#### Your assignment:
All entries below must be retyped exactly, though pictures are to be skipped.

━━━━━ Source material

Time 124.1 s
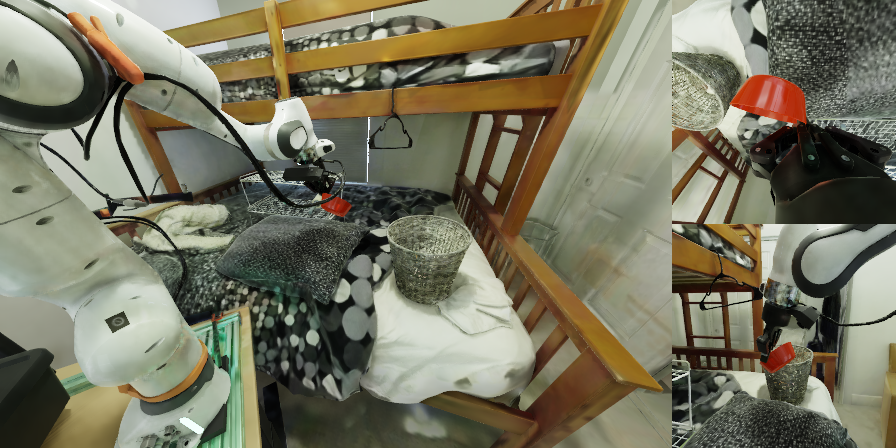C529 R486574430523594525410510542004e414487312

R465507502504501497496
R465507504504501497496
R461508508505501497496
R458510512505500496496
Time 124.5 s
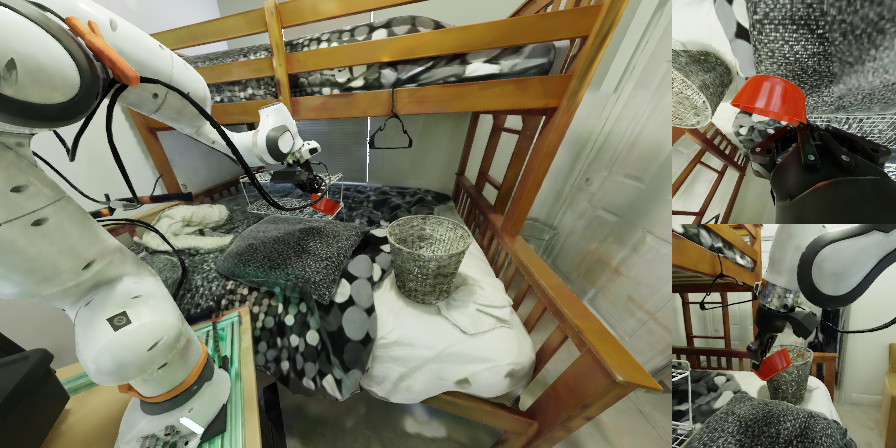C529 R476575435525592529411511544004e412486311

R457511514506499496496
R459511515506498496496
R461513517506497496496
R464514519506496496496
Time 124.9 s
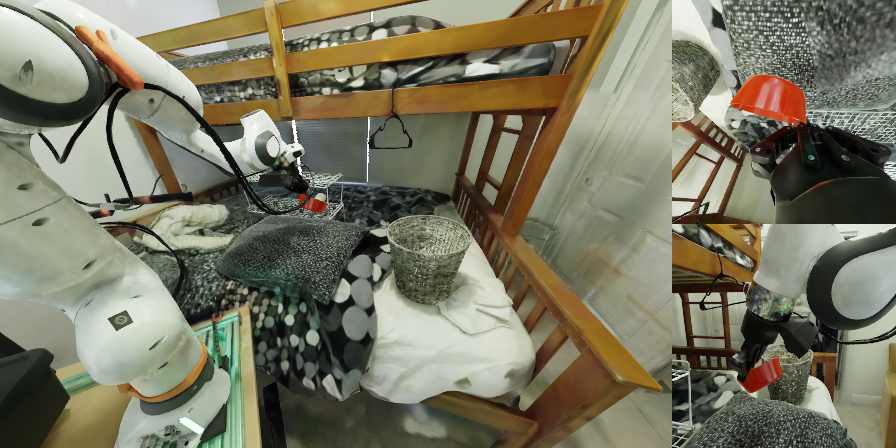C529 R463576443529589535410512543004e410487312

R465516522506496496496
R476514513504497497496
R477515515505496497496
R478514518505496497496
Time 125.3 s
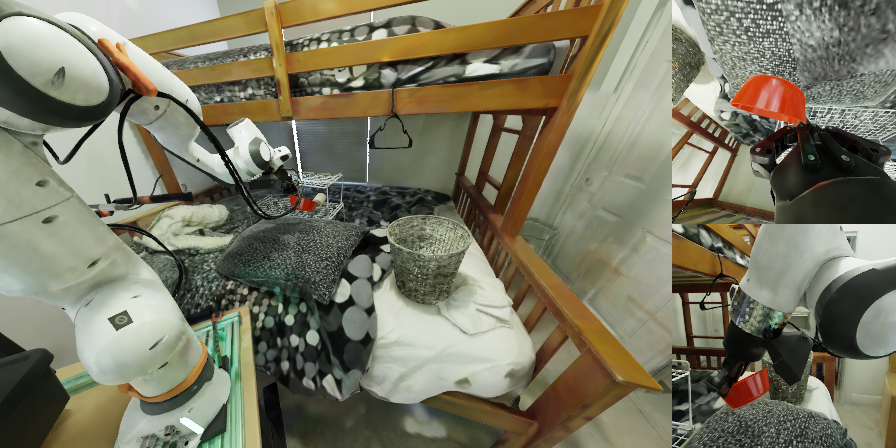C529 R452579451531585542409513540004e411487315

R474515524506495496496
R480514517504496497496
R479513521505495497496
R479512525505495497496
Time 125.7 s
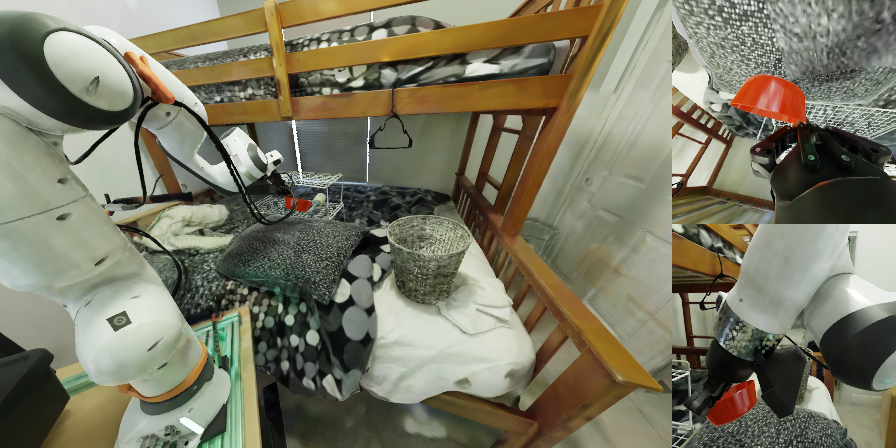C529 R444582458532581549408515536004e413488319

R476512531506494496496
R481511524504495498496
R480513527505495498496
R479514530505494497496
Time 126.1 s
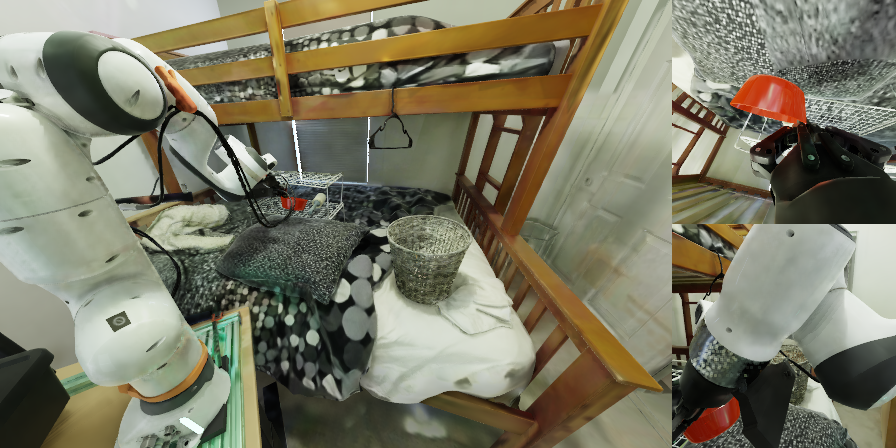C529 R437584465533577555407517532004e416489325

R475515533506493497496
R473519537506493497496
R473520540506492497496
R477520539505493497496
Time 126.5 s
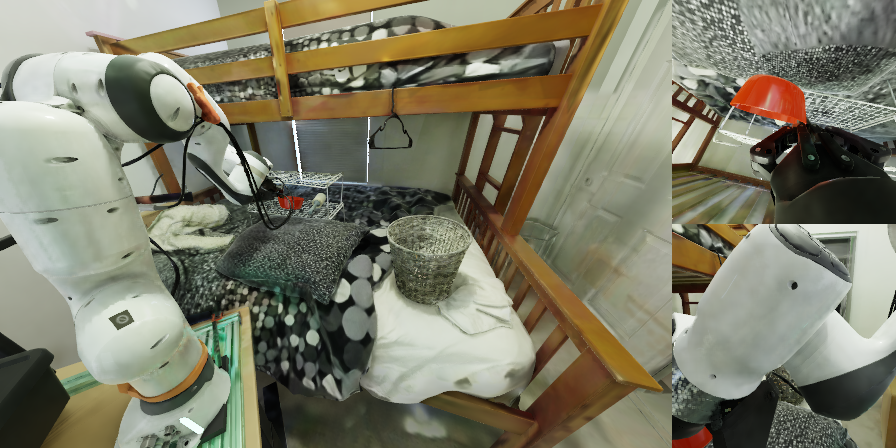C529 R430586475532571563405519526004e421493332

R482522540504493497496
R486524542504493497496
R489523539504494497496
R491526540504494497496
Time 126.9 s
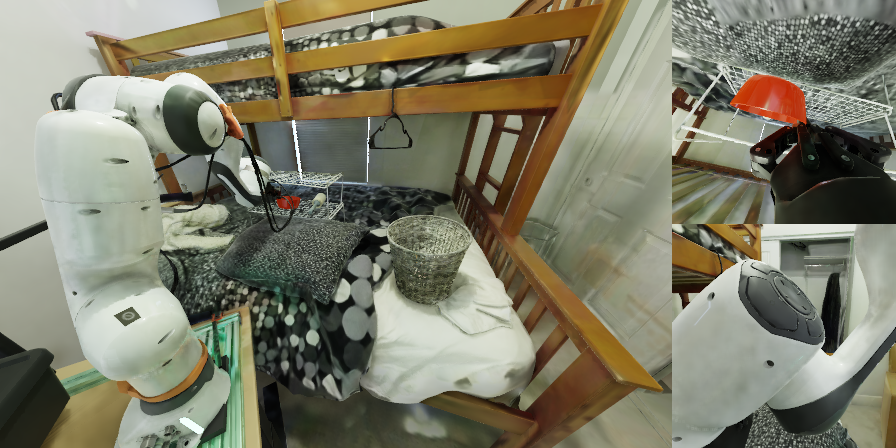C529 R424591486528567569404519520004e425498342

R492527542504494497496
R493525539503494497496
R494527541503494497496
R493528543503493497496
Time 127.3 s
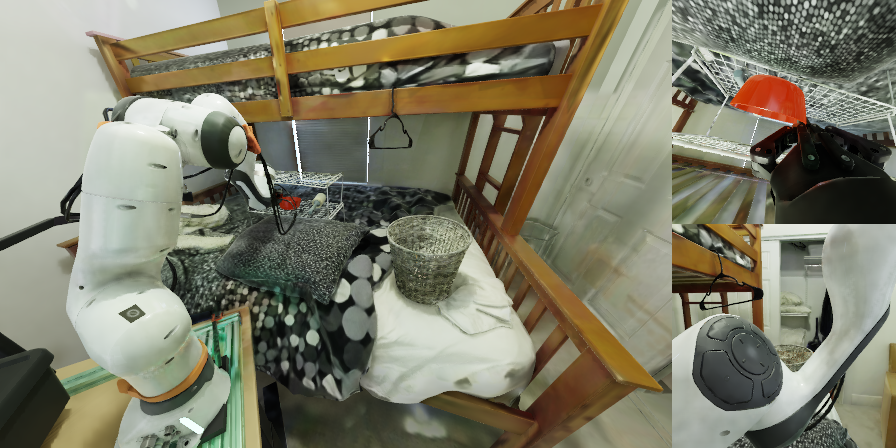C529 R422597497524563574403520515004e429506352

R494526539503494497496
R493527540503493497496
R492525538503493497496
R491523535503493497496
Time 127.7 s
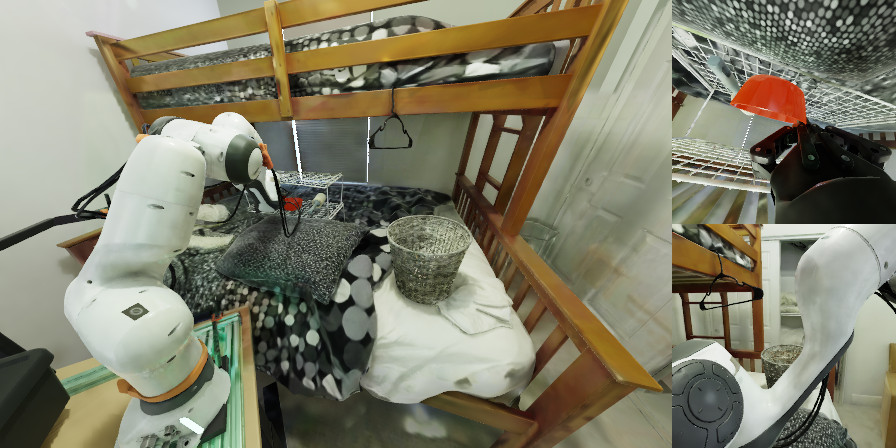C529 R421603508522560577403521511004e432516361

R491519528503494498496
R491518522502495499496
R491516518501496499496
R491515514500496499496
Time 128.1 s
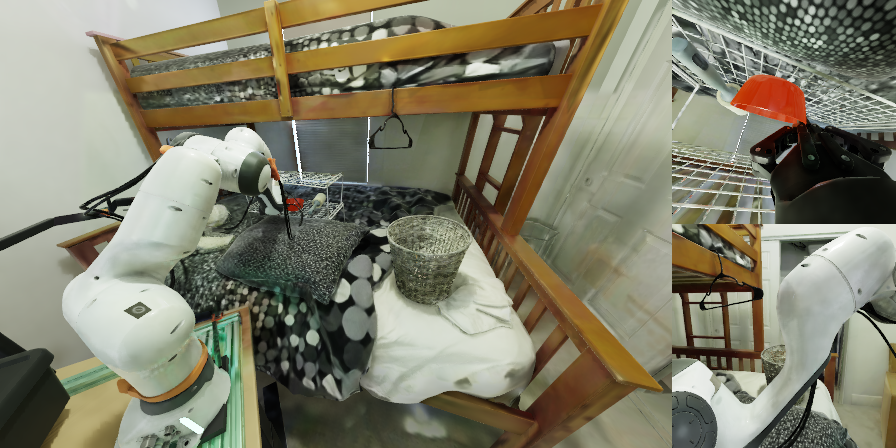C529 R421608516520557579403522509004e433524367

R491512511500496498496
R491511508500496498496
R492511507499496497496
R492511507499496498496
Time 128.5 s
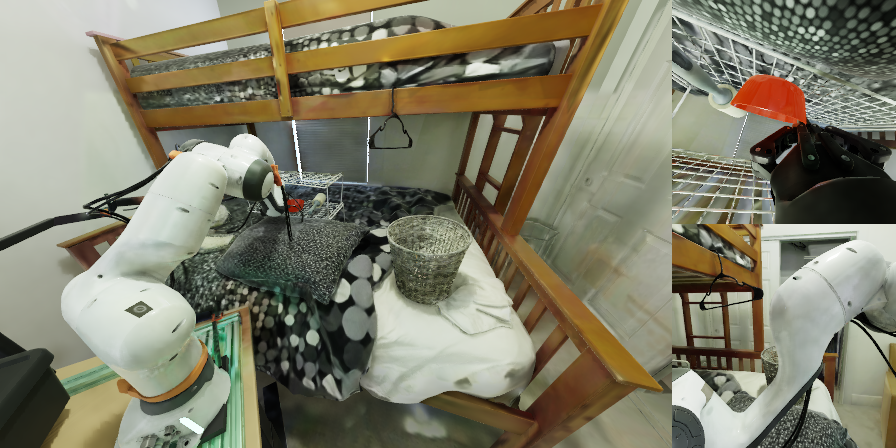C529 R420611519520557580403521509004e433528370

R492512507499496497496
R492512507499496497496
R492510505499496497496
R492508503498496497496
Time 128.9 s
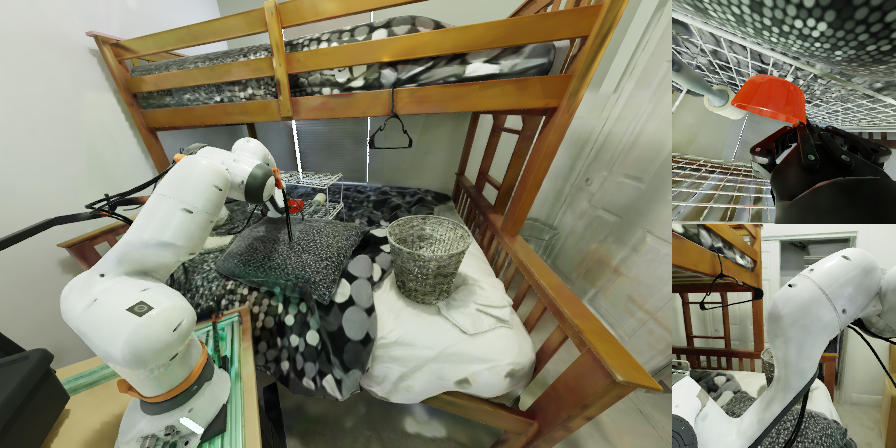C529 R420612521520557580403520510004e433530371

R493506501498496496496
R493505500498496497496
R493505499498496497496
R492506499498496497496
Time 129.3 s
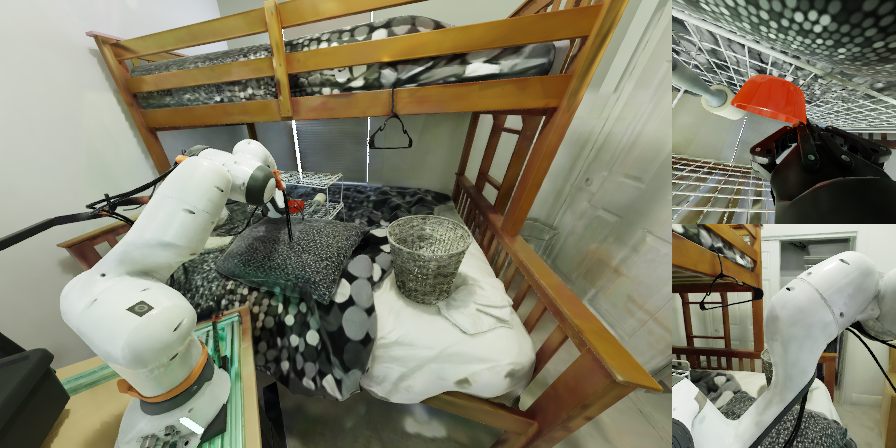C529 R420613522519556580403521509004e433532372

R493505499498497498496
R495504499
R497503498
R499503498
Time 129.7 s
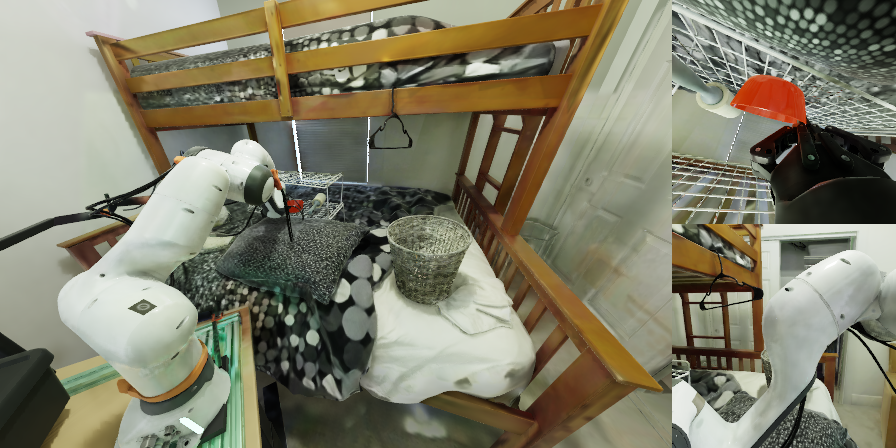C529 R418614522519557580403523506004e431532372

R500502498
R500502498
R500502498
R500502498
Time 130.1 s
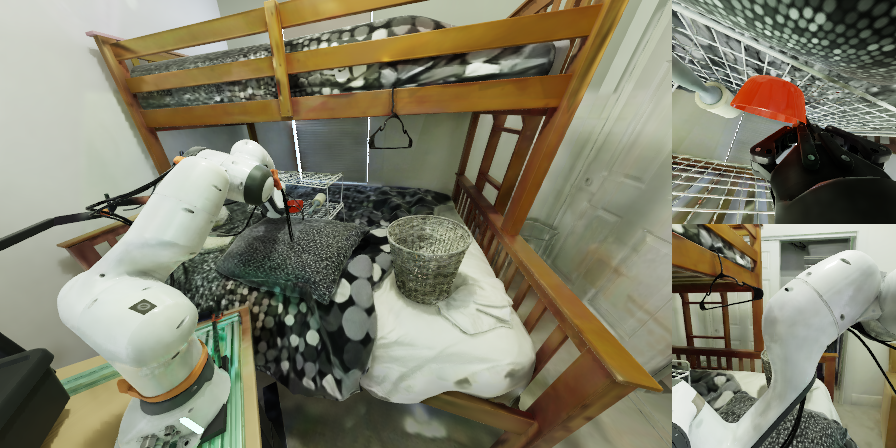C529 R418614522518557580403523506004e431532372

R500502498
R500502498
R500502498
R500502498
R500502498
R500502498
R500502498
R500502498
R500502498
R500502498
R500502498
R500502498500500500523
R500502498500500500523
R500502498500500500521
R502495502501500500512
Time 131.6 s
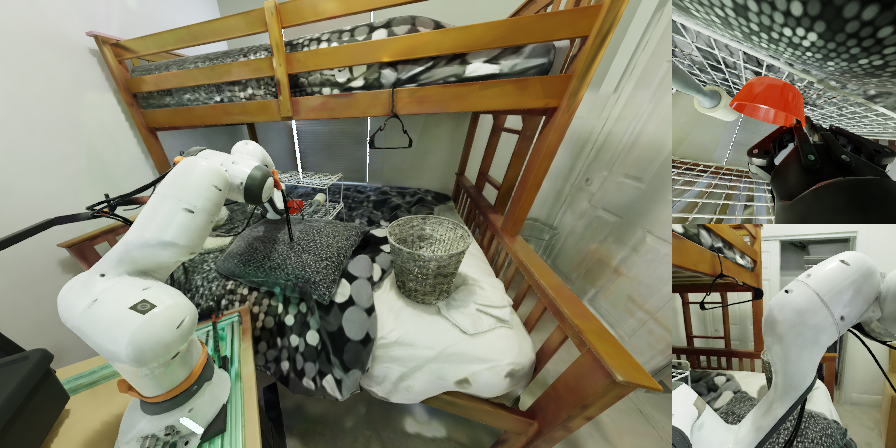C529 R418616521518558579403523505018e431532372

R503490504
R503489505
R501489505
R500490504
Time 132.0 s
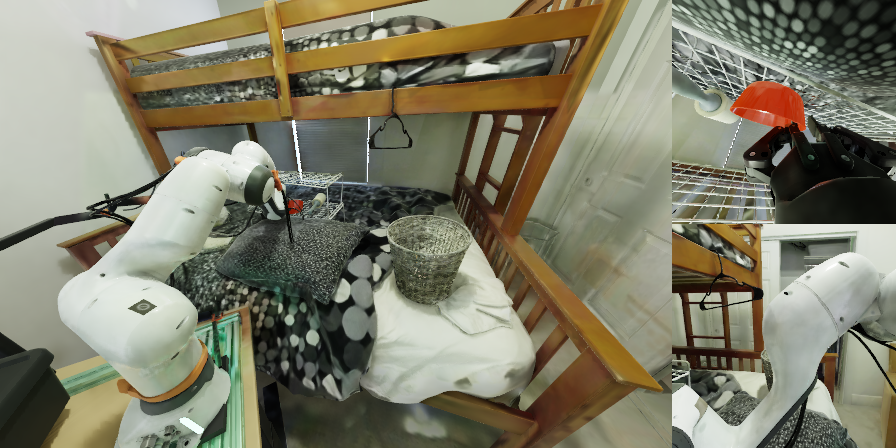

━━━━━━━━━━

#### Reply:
Time 124.1 s
C529 R486574430523594525410510542004e414487312

R465507502504501497496
R465507504504501497496
R461508508505501497496
R458510512505500496496
Time 124.5 s
C529 R476575435525592529411511544004e412486311

R457511514506499496496
R459511515506498496496
R461513517506497496496
R464514519506496496496
Time 124.9 s
C529 R463576443529589535410512543004e410487312

R465516522506496496496
R476514513504497497496
R477515515505496497496
R478514518505496497496
Time 125.3 s
C529 R452579451531585542409513540004e411487315

R474515524506495496496
R480514517504496497496
R479513521505495497496
R479512525505495497496
Time 125.7 s
C529 R444582458532581549408515536004e413488319

R476512531506494496496
R481511524504495498496
R480513527505495498496
R479514530505494497496
Time 126.1 s
C529 R437584465533577555407517532004e416489325

R475515533506493497496
R473519537506493497496
R473520540506492497496
R477520539505493497496
Time 126.5 s
C529 R430586475532571563405519526004e421493332

R482522540504493497496
R486524542504493497496
R489523539504494497496
R491526540504494497496
Time 126.9 s
C529 R424591486528567569404519520004e425498342

R492527542504494497496
R493525539503494497496
R494527541503494497496
R493528543503493497496
Time 127.3 s
C529 R422597497524563574403520515004e429506352

R494526539503494497496
R493527540503493497496
R492525538503493497496
R491523535503493497496
Time 127.7 s
C529 R421603508522560577403521511004e432516361

R491519528503494498496
R491518522502495499496
R491516518501496499496
R491515514500496499496
Time 128.1 s
C529 R421608516520557579403522509004e433524367

R491512511500496498496
R491511508500496498496
R492511507499496497496
R492511507499496498496
Time 128.5 s
C529 R420611519520557580403521509004e433528370

R492512507499496497496
R492512507499496497496
R492510505499496497496
R492508503498496497496
Time 128.9 s
C529 R420612521520557580403520510004e433530371

R493506501498496496496
R493505500498496497496
R493505499498496497496
R492506499498496497496
Time 129.3 s
C529 R420613522519556580403521509004e433532372

R493505499498497498496
R495504499
R497503498
R499503498
Time 129.7 s
C529 R418614522519557580403523506004e431532372

R500502498
R500502498
R500502498
R500502498
Time 130.1 s
C529 R418614522518557580403523506004e431532372

R500502498
R500502498
R500502498
R500502498
R500502498
R500502498
R500502498
R500502498
R500502498
R500502498
R500502498
R500502498500500500523
R500502498500500500523
R500502498500500500521
R502495502501500500512
Time 131.6 s
C529 R418616521518558579403523505018e431532372

R503490504
R503489505
R501489505
R500490504
Time 132.0 s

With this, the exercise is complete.